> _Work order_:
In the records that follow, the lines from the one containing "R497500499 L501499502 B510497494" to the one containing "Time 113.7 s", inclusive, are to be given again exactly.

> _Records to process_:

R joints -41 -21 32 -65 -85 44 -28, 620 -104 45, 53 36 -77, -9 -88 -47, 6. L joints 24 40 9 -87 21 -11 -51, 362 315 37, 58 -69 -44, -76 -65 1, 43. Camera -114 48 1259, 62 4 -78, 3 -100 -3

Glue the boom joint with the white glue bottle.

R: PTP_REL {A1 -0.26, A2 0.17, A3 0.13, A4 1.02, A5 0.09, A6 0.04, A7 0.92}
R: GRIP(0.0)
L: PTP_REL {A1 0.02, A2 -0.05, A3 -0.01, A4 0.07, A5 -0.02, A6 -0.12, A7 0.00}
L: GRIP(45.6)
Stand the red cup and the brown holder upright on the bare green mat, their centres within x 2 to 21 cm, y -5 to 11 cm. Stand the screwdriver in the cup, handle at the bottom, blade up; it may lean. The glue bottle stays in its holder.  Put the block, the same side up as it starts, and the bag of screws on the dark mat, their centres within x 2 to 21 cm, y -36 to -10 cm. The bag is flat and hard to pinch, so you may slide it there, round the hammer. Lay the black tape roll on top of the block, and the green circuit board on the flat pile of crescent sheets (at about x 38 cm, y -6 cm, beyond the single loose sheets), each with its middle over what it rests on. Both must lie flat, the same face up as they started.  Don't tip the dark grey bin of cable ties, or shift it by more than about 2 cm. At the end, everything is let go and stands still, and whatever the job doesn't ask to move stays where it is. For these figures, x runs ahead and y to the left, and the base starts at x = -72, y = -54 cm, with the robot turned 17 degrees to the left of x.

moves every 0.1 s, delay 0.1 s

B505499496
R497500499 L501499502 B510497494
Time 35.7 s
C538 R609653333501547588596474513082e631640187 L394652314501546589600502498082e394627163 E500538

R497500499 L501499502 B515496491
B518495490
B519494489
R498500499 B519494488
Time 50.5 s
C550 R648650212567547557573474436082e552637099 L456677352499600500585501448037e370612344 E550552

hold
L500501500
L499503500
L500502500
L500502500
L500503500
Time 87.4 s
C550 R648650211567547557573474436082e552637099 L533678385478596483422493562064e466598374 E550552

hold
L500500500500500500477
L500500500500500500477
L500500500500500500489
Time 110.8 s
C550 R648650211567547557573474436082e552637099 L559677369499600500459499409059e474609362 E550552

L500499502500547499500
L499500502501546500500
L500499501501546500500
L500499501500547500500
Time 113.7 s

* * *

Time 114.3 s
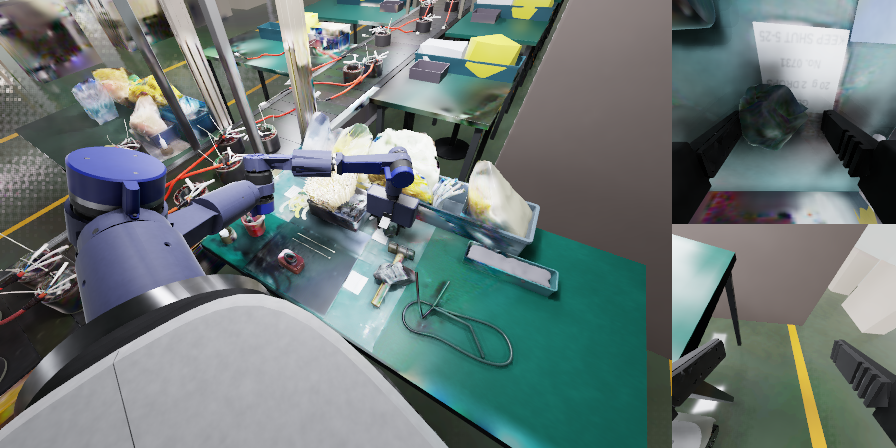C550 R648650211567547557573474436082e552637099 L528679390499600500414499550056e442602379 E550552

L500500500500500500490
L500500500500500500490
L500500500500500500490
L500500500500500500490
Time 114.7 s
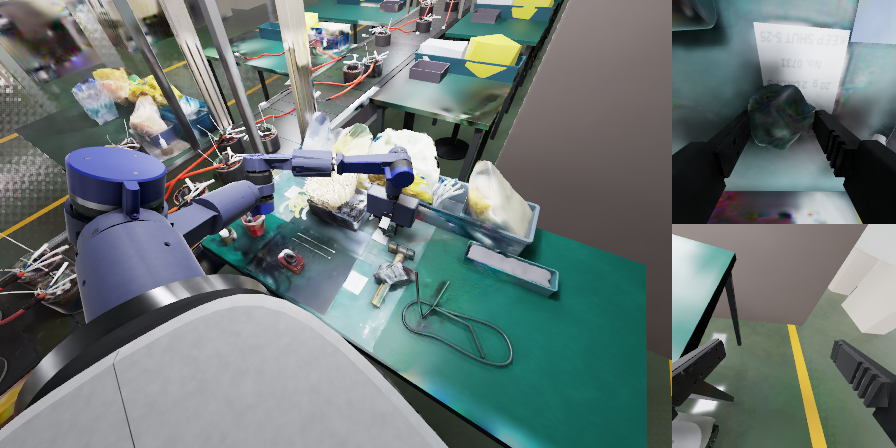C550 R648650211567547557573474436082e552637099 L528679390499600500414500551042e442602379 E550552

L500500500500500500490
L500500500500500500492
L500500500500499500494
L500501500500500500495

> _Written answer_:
R497500499 L501499502 B510497494
Time 35.7 s
C538 R609653333501547588596474513082e631640187 L394652314501546589600502498082e394627163 E500538

R497500499 L501499502 B515496491
B518495490
B519494489
R498500499 B519494488
Time 50.5 s
C550 R648650212567547557573474436082e552637099 L456677352499600500585501448037e370612344 E550552

hold
L500501500
L499503500
L500502500
L500502500
L500503500
Time 87.4 s
C550 R648650211567547557573474436082e552637099 L533678385478596483422493562064e466598374 E550552

hold
L500500500500500500477
L500500500500500500477
L500500500500500500489
Time 110.8 s
C550 R648650211567547557573474436082e552637099 L559677369499600500459499409059e474609362 E550552

L500499502500547499500
L499500502501546500500
L500499501501546500500
L500499501500547500500
Time 113.7 s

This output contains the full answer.